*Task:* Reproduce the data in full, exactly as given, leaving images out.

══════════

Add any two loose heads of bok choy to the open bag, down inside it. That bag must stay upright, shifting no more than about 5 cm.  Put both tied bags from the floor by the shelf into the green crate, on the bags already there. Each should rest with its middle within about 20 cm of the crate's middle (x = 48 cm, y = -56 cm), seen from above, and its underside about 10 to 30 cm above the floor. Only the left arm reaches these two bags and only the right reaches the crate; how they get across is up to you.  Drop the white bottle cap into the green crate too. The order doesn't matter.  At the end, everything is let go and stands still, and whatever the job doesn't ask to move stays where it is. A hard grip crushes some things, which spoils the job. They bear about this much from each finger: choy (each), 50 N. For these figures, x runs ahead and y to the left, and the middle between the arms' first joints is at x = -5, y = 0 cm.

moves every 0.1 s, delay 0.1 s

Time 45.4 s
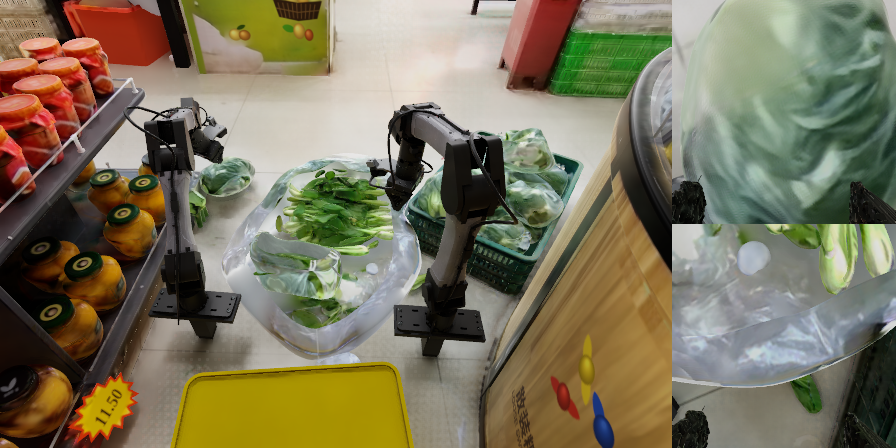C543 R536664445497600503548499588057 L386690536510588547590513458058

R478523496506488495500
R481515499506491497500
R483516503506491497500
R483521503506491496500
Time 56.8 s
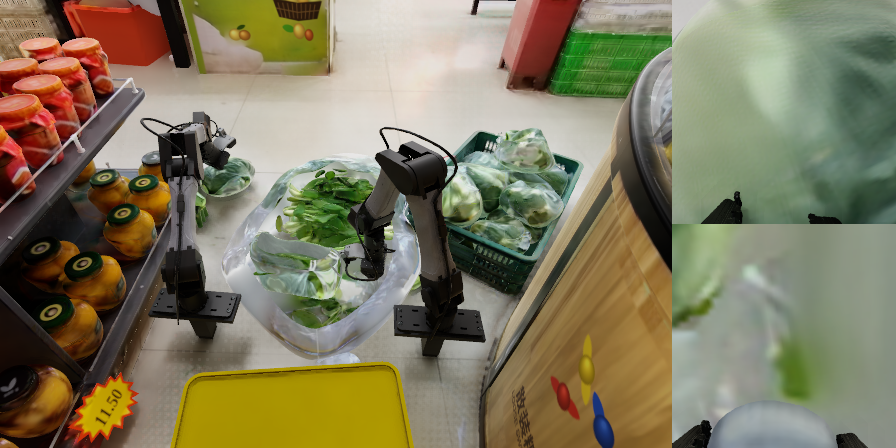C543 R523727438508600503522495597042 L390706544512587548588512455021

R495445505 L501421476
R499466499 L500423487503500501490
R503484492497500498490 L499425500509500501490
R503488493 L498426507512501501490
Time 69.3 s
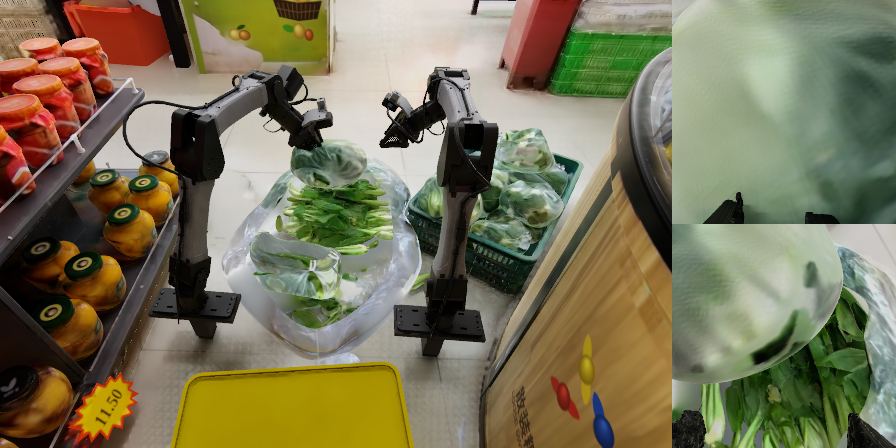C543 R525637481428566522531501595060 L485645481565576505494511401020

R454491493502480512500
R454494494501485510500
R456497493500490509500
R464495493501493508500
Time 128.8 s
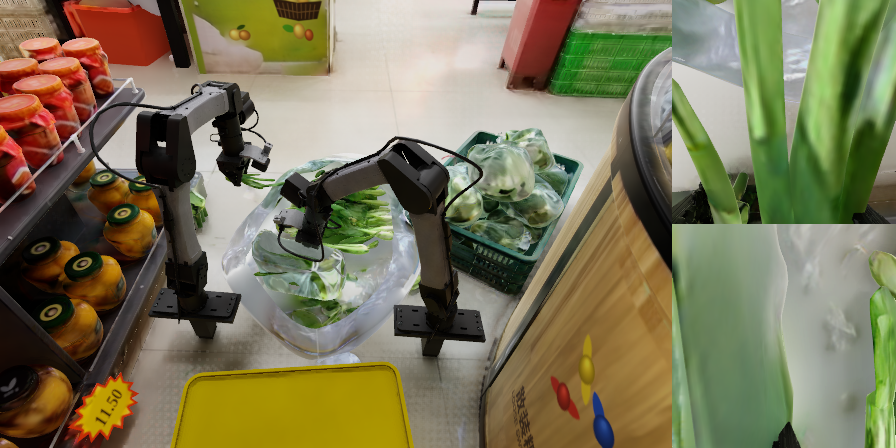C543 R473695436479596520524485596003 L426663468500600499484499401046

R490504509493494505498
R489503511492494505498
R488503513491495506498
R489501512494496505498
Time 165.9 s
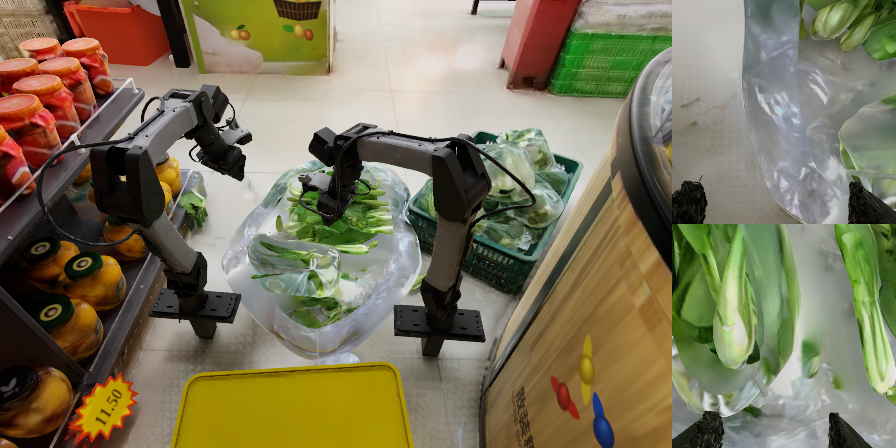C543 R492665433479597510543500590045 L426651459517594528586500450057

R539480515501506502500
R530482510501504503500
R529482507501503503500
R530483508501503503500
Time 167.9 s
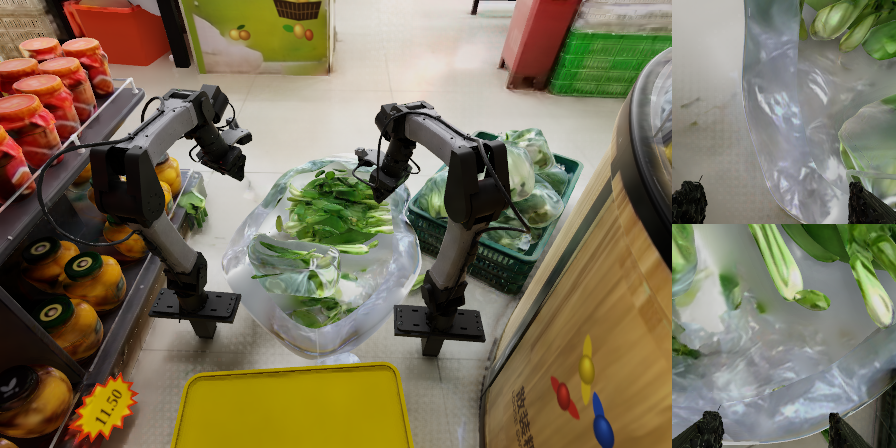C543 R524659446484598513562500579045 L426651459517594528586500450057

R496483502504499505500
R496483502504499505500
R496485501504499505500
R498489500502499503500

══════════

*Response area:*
Add any two loose heads of bok choy to the open bag, down inside it. That bag must stay upright, shifting no more than about 5 cm.  Put both tied bags from the floor by the shelf into the green crate, on the bags already there. Each should rest with its middle within about 20 cm of the crate's middle (x = 48 cm, y = -56 cm), seen from above, and its underside about 10 to 30 cm above the floor. Only the left arm reaches these two bags and only the right reaches the crate; how they get across is up to you.  Drop the white bottle cap into the green crate too. The order doesn't matter.  At the end, everything is let go and stands still, and whatever the job doesn't ask to move stays where it is. A hard grip crushes some things, which spoils the job. They bear about this much from each finger: choy (each), 50 N. For these figures, x runs ahead and y to the left, and the middle between the arms' first joints is at x = -5, y = 0 cm.

moves every 0.1 s, delay 0.1 s

Time 45.4 s
C543 R536664445497600503548499588057 L386690536510588547590513458058

R478523496506488495500
R481515499506491497500
R483516503506491497500
R483521503506491496500
Time 56.8 s
C543 R523727438508600503522495597042 L390706544512587548588512455021

R495445505 L501421476
R499466499 L500423487503500501490
R503484492497500498490 L499425500509500501490
R503488493 L498426507512501501490
Time 69.3 s
C543 R525637481428566522531501595060 L485645481565576505494511401020

R454491493502480512500
R454494494501485510500
R456497493500490509500
R464495493501493508500
Time 128.8 s
C543 R473695436479596520524485596003 L426663468500600499484499401046

R490504509493494505498
R489503511492494505498
R488503513491495506498
R489501512494496505498
Time 165.9 s
C543 R492665433479597510543500590045 L426651459517594528586500450057

R539480515501506502500
R530482510501504503500
R529482507501503503500
R530483508501503503500
Time 167.9 s
C543 R524659446484598513562500579045 L426651459517594528586500450057

R496483502504499505500
R496483502504499505500
R496485501504499505500
R498489500502499503500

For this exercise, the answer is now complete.